VHPC 2022

17th Workshop on Virtualization in High-Performance Cloud Computing

held in conjunction with ISC-HPC

Hamburg, Germany, May 29th - Jun 2nd 2022

Keynote Talks

rtla: finding the sources of OS noise on Linux

Speaker: Daniel Bristot De Oliveira, Senior Principal Software Engineer in the real-time kernel team at Red Hat.

Abstract: Currently, Real-time Linux is evaluated using a black-box approach. While this method provides an overview of the system, it fails to provide a root cause analysis for unexpected values. Developers have to use kernel trace features to debug these cases, requiring extensive knowledge about the system and fastidious tracing setup and breakdown. Such analysis will be even more impactful after the PREEMPT_RT merge. To support these cases, since version 5.17, the Linux kernel includes a new tool named rtla, which stands for Real-time Linux Analysis. The rtla is a meta-tool that consists of a set of commands that aims to analyze the real-time properties of Linux. Instead of testing Linux as a black box, rtla leverages kernel tracing capabilities to provide precise information about latencies and root causes of unexpected results. In this talk, Daniel will present two tools provided by rtla. The timerlat tool to measure IRQ and thread latency for interrupt-driven applications and the osnoise tool to evaluate the ability of Linux to isolate workload from the interferences from the rest of the system. The presentation includes examples of how to use the tool to find the root cause analysis and collect extra tracing information directly from the tool.

DynamoDB: NoSQL database services for predictable HPC workloads

Speakers: Akshat Vig, Principal Software Engineer at AWS and Amit Purohit, Director/General Manager of Database Services at AWS.
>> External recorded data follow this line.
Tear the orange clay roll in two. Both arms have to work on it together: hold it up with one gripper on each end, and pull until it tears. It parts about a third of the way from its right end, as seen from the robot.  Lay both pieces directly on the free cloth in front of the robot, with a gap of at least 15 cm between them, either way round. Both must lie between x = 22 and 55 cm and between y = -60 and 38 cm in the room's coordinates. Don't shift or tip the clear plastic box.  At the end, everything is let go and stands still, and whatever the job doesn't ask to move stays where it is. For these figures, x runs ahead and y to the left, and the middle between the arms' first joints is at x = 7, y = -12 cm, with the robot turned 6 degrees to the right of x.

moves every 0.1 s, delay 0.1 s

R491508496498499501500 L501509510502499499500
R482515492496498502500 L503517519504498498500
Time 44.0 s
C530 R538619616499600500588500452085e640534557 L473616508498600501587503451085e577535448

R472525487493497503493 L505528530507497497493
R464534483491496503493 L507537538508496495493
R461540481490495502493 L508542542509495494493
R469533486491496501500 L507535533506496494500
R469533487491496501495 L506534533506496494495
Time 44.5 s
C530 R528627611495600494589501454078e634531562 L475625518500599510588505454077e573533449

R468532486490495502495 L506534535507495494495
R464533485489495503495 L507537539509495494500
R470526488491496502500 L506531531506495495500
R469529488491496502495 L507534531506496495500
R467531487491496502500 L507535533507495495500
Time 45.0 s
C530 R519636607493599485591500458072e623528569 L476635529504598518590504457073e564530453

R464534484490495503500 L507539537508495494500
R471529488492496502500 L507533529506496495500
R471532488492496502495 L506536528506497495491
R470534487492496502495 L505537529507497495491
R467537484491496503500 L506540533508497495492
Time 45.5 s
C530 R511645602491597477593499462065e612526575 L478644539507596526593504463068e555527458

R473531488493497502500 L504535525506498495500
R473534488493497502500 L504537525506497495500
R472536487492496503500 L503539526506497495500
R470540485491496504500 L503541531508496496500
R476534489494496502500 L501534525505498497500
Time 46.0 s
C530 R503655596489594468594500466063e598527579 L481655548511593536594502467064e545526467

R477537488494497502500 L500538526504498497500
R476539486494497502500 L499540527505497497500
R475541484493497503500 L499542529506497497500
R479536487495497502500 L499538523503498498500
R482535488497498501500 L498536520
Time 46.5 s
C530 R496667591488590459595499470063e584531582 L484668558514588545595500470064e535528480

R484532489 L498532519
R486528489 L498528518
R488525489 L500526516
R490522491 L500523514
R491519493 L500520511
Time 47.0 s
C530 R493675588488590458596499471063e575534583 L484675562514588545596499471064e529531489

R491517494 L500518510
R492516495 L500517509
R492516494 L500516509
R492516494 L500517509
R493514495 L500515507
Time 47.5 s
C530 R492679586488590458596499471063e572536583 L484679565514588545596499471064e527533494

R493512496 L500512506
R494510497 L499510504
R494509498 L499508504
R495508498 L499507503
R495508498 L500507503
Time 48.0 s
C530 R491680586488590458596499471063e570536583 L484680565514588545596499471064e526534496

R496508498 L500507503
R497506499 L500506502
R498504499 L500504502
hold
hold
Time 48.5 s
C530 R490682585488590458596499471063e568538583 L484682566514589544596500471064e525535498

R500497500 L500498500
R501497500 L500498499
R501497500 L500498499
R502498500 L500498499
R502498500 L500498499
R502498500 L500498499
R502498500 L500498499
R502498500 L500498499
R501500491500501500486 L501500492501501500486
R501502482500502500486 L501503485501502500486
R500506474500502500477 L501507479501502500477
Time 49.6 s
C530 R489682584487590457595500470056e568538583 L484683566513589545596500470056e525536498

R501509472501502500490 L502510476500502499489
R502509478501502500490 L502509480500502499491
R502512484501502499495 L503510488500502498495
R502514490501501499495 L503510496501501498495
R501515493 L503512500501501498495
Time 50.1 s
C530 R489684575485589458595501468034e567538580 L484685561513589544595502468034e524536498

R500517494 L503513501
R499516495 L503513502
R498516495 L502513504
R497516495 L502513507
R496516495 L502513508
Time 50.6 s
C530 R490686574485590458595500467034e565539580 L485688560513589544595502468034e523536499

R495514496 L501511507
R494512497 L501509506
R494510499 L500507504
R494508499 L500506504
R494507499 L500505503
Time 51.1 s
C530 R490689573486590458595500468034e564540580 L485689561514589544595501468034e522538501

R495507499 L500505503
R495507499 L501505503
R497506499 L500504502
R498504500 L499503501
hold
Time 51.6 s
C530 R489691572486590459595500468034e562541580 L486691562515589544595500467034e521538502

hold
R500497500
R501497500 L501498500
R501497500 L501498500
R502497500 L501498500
Abstract: Data is growing at exponential pace and organizations are using data to make effective decisions, where one of the key challenges is making them "fast". In this talk, we will look at how AWS is continuously innovating on behalf of the customers to make it easy to access data and build data-driven applications in the cloud. We will also look at the journey of what we learned as we built Amazon DynamoDB, one of the NoSQL data stores in AWS used by hundreds of thousands of customers providing consistent performance at any scale. As DynamoDB has evolved over the last ten years, it has faced numerous challenges in delivering newer offerings such as Indexing, Encryption, Backups, Streams and Global tables without sacrificing predictable performance. We will share the lessons learned and how we evolved the service continuously by improving its performance characteristics while adding new features.

Accepted Paper Presentations

eBPF-based Extensible Paravirtualization

Authors: Luigi Leonardi, Giuseppe Lettieri, Giacomo Pellicci (University of Pisa)

Abstract: High performance applications usually need to give many hints to the OS kernel regarding their needs. For example, CPU affinity is commonly used to pin processes to cores and avoid the cost of CPU migration, isolate performance critical tasks, bring related tasks together, and so on. However, when running inside a Virtual Machine, the (guest) OS kernel can only assign virtual resources, e.g., pinning a guest process to a virtual CPU thread (vCPU); the vCPU thread, however, is still freely scheduled by the host hypervisor, which is unaware of the guest application requests. This semantic gap is usually overcome by statically allocating virtual resources to their hardware counterparts, which is costly and inflexible, or via paravirtualization, i.e., by modifying the guest kernel to pass the hints to the host, which is cumbersome and difficult to extend. We propose to use host-injected eBPF programs as a way for the host to obtain this kind of information from the guest in an extensible way, without modifying the guest (Linux) kernel, and without statically allocating resources. We apply this idea to the example of CPU affinity and run some experiments to show its effect on several microbenchmarks. Finally, we discuss the implications for confidential computing.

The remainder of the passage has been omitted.